Saturday 19 May 2012

Rome - Part 4


16.05.12

Today I took the Metro for the first time in Rome. It was crazy! I don’t know if it was because it was in the morning so people were going to work or if it’s always that busy at the termini, but it was really crazy. I just got squashed in the crowd that was waiting to get on the metro, and then on the metro when I finally got on. I didn’t actually have to get on, the crowd behind me just kind of pushed me in.

When I got out of the metro I could just follow the crowd. I was not the only one going to the Vatican City today. When I got there I had to put my bag on a conveyor belt and go through a metal detector just like at airports. Which makes sense I guess, since you’re going to a different country; the smallest one in the world, both in size and population.
 When I got into the Vatican City I could see that there was a heap of chairs put out on the piazza that was slowly filling up. I realized the Pope must be speaking to people today so I went and sat down as well. I’m glad I went there early so that I got a fairly good seat.

I thought the Pope would just be going straight up on the “stage”, but when he came he was standing in this golf cart type thing and drover around between the seats that had been put out, it was quite cool because that way I actually got to see him up close. When he went around people were screaming, crying, dancing… It was amazing to experience. Some people had gone a long way to come here and I bet some of them had probably saved up their whole lives just so they could come and see their spiritual leader in the flesh.

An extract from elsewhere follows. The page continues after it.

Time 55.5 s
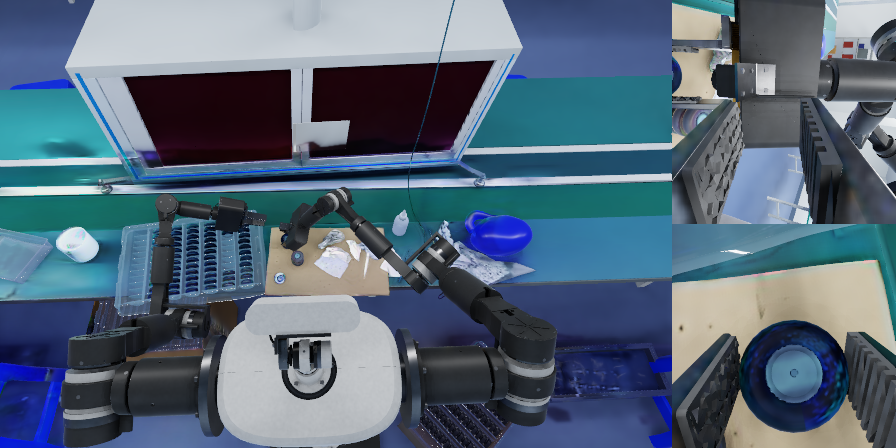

Of course people couldn’t go into the Basilica until a little while after the Pope had left again, and the line to get in was really long, but once they started letting people in it moved fast. It’s free to go into the Basilica, and it’s so big in there that even though there is a lot of people it’s not too crowded, just a little more than comfortable.

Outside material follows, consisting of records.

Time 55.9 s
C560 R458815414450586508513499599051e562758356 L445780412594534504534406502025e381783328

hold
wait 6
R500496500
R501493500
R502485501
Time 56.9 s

I thought that you could go into the rest of the Vatican City from the Basilica and from there to the Sistine Chapel. No. You have to go out of the Vatican State again, walk around to the other side of the wall surrounding it and there you can go into the Vatican Museum, which houses the Sistine Chapel. If I had known that I would have left to go there earlier to try and beat the crowds.

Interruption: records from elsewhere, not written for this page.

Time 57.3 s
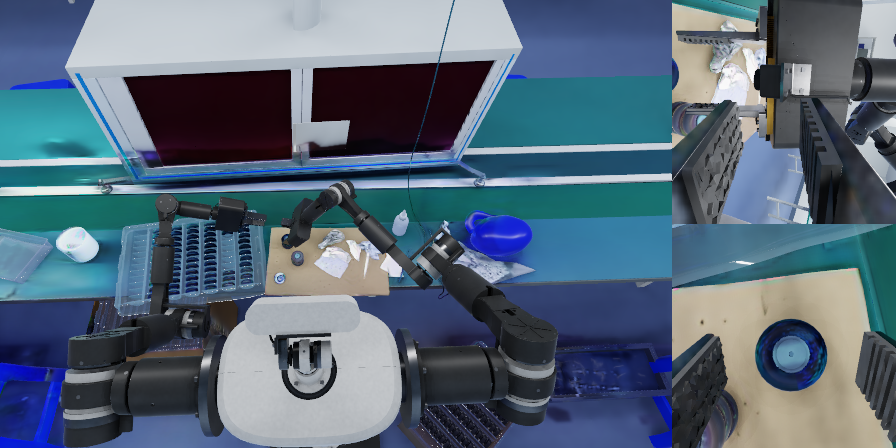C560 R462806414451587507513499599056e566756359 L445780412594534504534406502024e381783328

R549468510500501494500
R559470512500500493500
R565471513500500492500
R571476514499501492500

It is €15 to get into the museum. There is a lot to see and it’s really pretty so it’s worth it… In a way…

All I wanted to see was the Sistine Chapel, to see one of the most famous paintings in the world. But it was full of groups doing tours and I kind of just got shepherded along, squashed in between them all. I hated it. It was too claustrophobic. I headed straight towards the Sistine Chapel, but to get there I had to walk through about 100 rooms, squashed between the other tourists heading the same way. It’s not really good conditions for enjoying what you’re seeing. I just took a few quick pictures as I was walking because I didn’t want to stop, I wanted to see what I came to see so that I could leave as soon as possible.


I finally got to the room with the painting of the hand of God giving life to Adam is. It was nice. I’m glad I’ve seen it, I know I would have regretted it if I hadn’t. The room was completely full of tourists and although I managed to find a place to sit for a bit it was just too claustrophobic so I left after a short time. It’s not allowed to take pictures in that room.

The Sistine Chapel is beautiful and just the work that went into it, especially by Michelangelo is absolutely amazing, in a way I wish I could have gone through it with less other tourist around so that I could actually look at the art and enjoy it, but you couldn’t pay me enough to go in again when it’s that busy! Never again!

I was supposed to walk a few other places today as well, but after the “ordeal” in the Vatican Museum I just had to go back to the hostel to “cool down” and breathe again. I do have claustrophobia and the way it was in the museum was a total nightmare and I just got too stressed and I knew I wouldn’t be able to enjoy anything else today. At least the other things I was going to see was just “extras”; it wasn’t something that I had really wanted to see while I was in Rome, it was just stuff that had been suggested to me and wasn’t really that important.